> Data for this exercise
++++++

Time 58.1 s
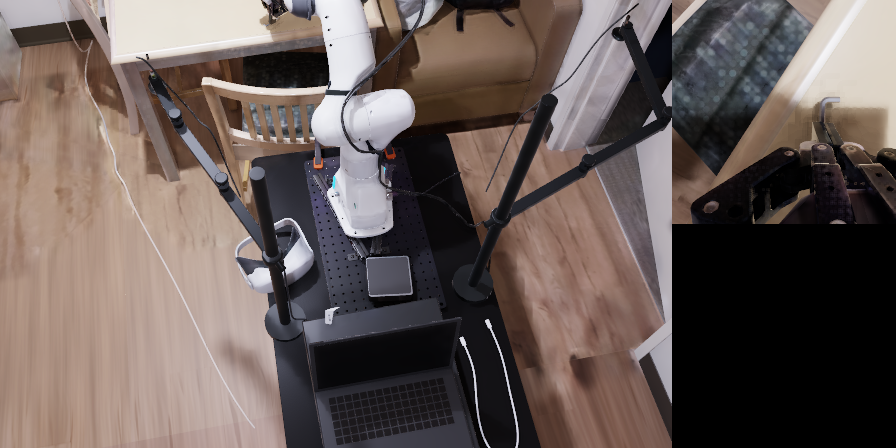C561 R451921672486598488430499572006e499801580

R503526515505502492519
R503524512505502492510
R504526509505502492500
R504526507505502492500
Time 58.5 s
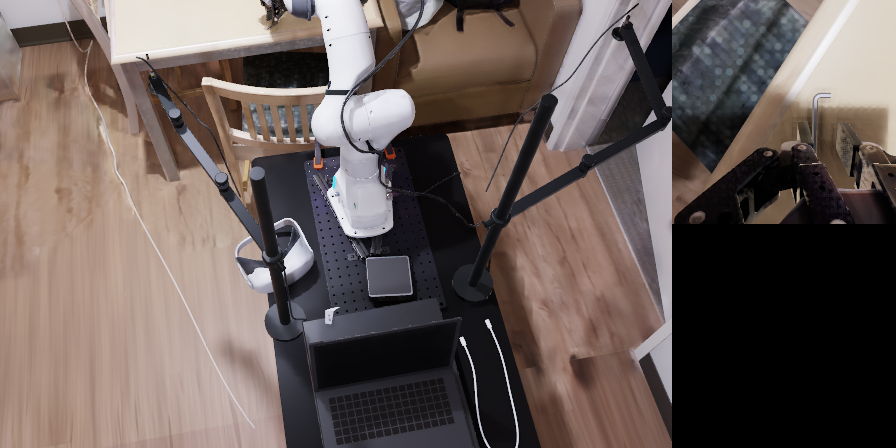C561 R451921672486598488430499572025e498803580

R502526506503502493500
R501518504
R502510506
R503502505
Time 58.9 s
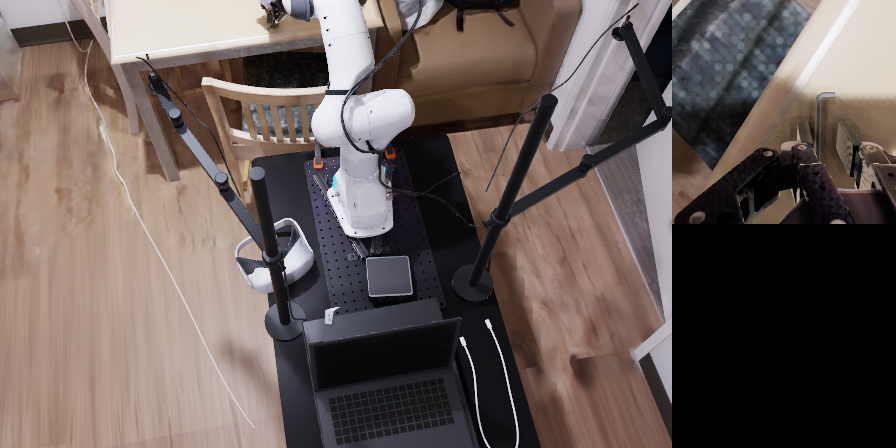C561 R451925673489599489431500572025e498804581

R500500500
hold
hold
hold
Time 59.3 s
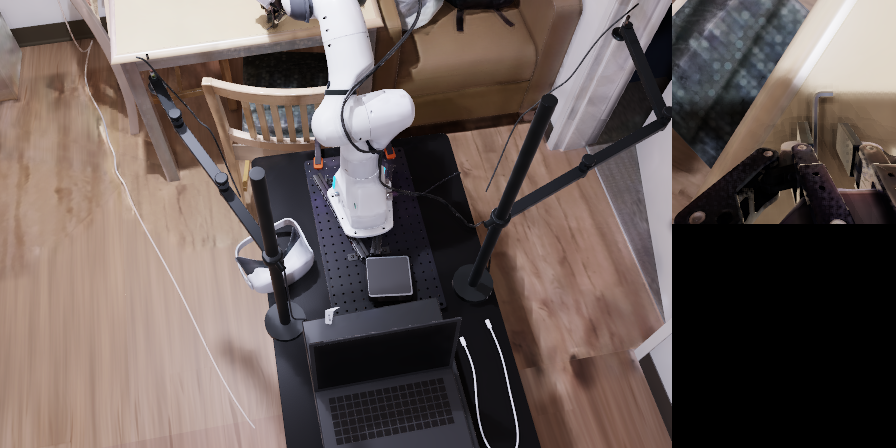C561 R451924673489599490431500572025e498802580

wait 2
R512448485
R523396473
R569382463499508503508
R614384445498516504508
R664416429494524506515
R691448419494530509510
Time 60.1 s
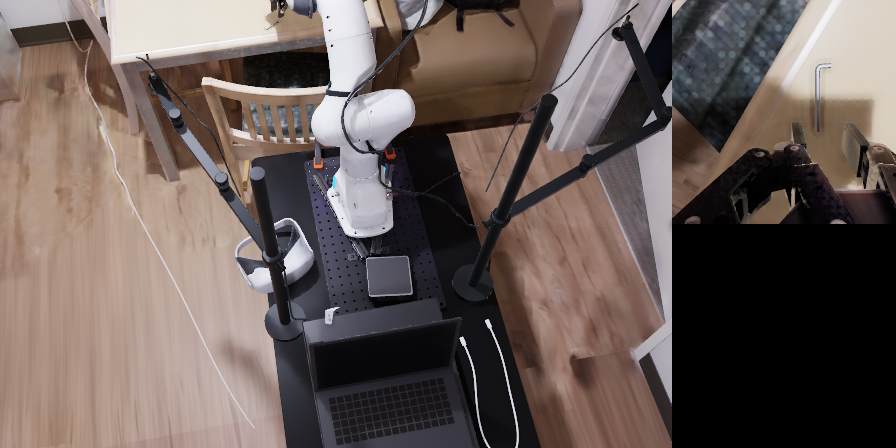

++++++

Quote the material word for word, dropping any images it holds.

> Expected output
Time 58.1 s
C561 R451921672486598488430499572006e499801580

R503526515505502492519
R503524512505502492510
R504526509505502492500
R504526507505502492500
Time 58.5 s
C561 R451921672486598488430499572025e498803580

R502526506503502493500
R501518504
R502510506
R503502505
Time 58.9 s
C561 R451925673489599489431500572025e498804581

R500500500
hold
hold
hold
Time 59.3 s
C561 R451924673489599490431500572025e498802580

wait 2
R512448485
R523396473
R569382463499508503508
R614384445498516504508
R664416429494524506515
R691448419494530509510
Time 60.1 s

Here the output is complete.